Min. Have you seen him bring a live hen, two hair brushes, and a pound and a half of fresh butter out of his pocket-handkerchief!
Ch. No, I have not had that advantage!
Miss T. It is a thrilling sight.
Ch. So I should be disposed to imagine! Pretty goings on in my absence! you seem to forget that you two girls are engaged to be married to me!

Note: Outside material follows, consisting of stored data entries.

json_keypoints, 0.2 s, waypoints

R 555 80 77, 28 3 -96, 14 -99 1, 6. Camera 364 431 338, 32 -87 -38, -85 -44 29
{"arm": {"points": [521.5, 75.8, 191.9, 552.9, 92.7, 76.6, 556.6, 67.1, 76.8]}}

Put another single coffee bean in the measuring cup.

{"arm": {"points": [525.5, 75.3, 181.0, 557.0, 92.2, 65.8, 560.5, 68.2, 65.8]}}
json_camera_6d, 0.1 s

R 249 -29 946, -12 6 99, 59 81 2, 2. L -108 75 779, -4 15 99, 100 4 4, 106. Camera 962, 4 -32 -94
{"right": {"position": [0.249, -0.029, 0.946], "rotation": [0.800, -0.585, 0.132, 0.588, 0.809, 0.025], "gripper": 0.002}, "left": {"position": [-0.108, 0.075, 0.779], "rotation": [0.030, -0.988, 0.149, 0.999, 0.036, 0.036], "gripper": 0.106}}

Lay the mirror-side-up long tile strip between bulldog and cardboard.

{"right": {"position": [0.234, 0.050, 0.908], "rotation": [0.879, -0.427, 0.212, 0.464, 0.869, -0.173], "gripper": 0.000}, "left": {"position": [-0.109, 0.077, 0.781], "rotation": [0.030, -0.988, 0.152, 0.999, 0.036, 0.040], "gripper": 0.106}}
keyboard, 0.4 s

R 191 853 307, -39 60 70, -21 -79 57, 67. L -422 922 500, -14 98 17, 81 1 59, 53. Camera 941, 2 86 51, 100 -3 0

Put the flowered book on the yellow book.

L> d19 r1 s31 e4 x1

Miss T. Ah, Cheviot! do not judge us harshly. We love you with a reckless fervour that thrills us to the very marrow—don’t we, darling? But the hours crept heavily without you, and when, to lighten the gloom in which we were plunged, the kindly creature swallowed a live rabbit and brought it out, smothered in onions, from his left boot, we could not choose but smile. The good soul has promised to teach me the trick.
Ch. Has he? That’s his confounded impudence. Now, once for all, I’ll have nothing of this kind. One of you will be my wife, and until I know which, I will permit no Belvawneying of any kind whatever, or anything approaching thereto. When that is settled, the other may Belvawney until she is black in the face.
Miss T. And how long have we to wait before we shall know which of us may begin Belvawneying?
Ch. I can’t say. It may be some time. The McQuibbigaskie has gone to Central Africa. No post can reach him, and he will not return for six years.
Miss T. Six years! Oh, I cannot wait six years! Why in six years I shall be eight-and-twenty!
Min. Six years! Why, in six years the Statute of Limitations will come in, and he can renounce us both.